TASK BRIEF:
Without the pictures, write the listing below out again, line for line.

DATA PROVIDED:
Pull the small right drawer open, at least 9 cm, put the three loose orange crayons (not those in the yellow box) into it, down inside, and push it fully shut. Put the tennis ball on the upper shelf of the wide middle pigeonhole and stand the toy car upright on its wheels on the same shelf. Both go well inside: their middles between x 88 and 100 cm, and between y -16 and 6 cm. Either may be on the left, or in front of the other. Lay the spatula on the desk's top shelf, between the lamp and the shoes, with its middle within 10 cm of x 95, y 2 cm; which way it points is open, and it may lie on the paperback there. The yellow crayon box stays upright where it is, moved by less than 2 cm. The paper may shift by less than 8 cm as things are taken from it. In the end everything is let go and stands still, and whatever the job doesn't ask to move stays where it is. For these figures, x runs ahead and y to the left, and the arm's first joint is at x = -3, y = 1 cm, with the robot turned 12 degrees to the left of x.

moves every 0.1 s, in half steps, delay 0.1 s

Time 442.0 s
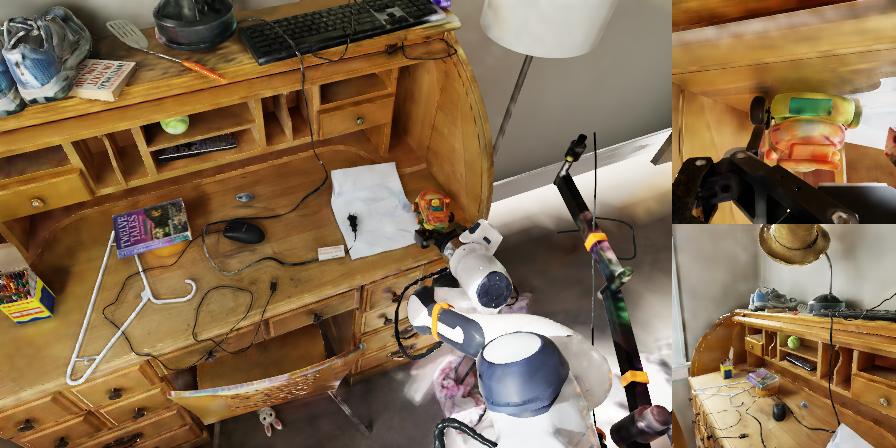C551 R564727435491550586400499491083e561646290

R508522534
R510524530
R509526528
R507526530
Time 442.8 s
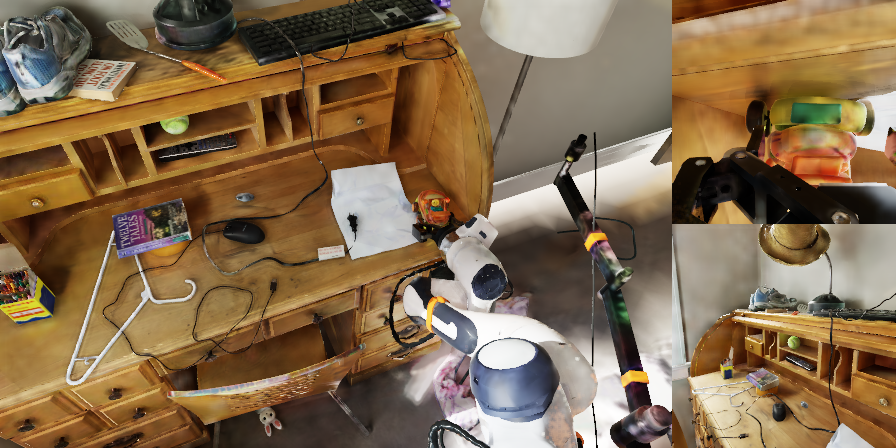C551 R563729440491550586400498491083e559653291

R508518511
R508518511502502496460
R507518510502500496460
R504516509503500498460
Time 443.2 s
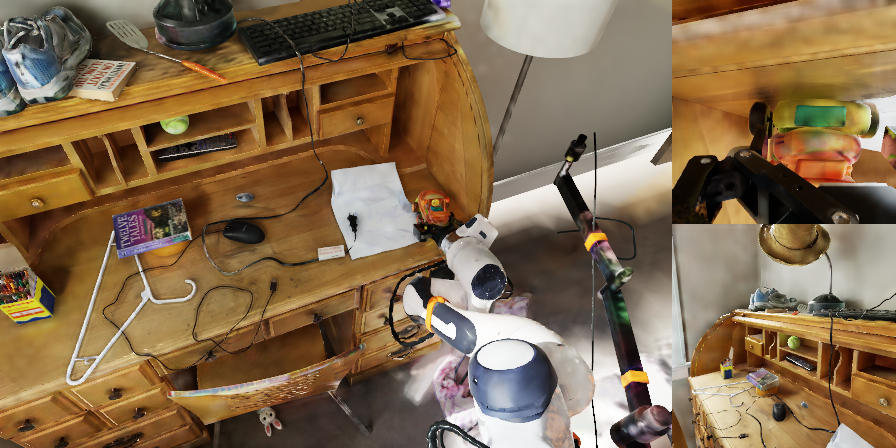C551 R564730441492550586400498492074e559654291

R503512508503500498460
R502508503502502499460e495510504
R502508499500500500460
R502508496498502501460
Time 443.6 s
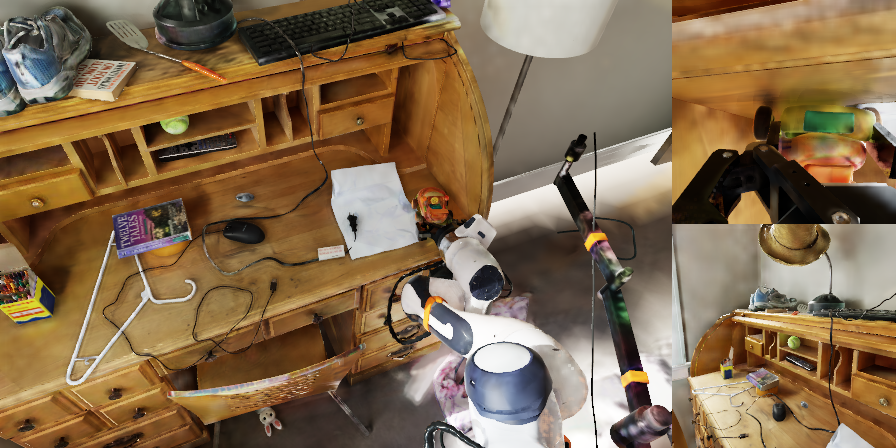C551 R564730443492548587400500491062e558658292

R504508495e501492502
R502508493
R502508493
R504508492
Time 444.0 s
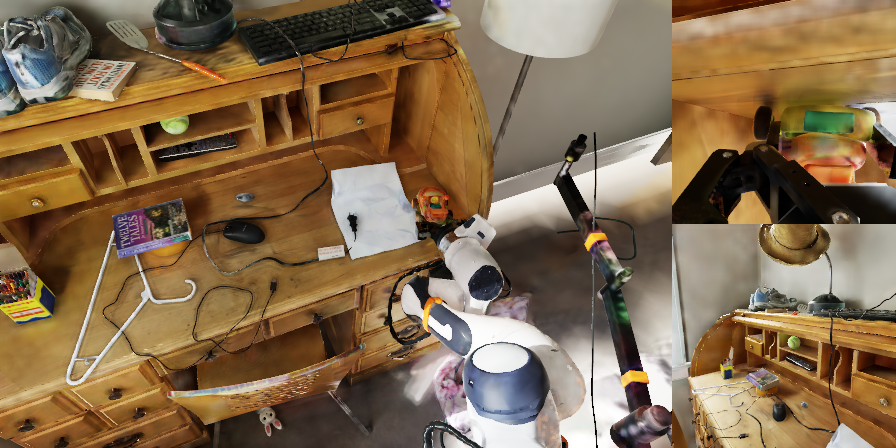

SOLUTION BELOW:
Pull the small right drawer open, at least 9 cm, put the three loose orange crayons (not those in the yellow box) into it, down inside, and push it fully shut. Put the tennis ball on the upper shelf of the wide middle pigeonhole and stand the toy car upright on its wheels on the same shelf. Both go well inside: their middles between x 88 and 100 cm, and between y -16 and 6 cm. Either may be on the left, or in front of the other. Lay the spatula on the desk's top shelf, between the lamp and the shoes, with its middle within 10 cm of x 95, y 2 cm; which way it points is open, and it may lie on the paperback there. The yellow crayon box stays upright where it is, moved by less than 2 cm. The paper may shift by less than 8 cm as things are taken from it. In the end everything is let go and stands still, and whatever the job doesn't ask to move stays where it is. For these figures, x runs ahead and y to the left, and the arm's first joint is at x = -3, y = 1 cm, with the robot turned 12 degrees to the left of x.

moves every 0.1 s, in half steps, delay 0.1 s

Time 442.0 s
C551 R564727435491550586400499491083e561646290

R508522534
R510524530
R509526528
R507526530
Time 442.8 s
C551 R563729440491550586400498491083e559653291

R508518511
R508518511502502496460
R507518510502500496460
R504516509503500498460
Time 443.2 s
C551 R564730441492550586400498492074e559654291

R503512508503500498460
R502508503502502499460e495510504
R502508499500500500460
R502508496498502501460
Time 443.6 s
C551 R564730443492548587400500491062e558658292

R504508495e501492502
R502508493
R502508493
R504508492
Time 444.0 s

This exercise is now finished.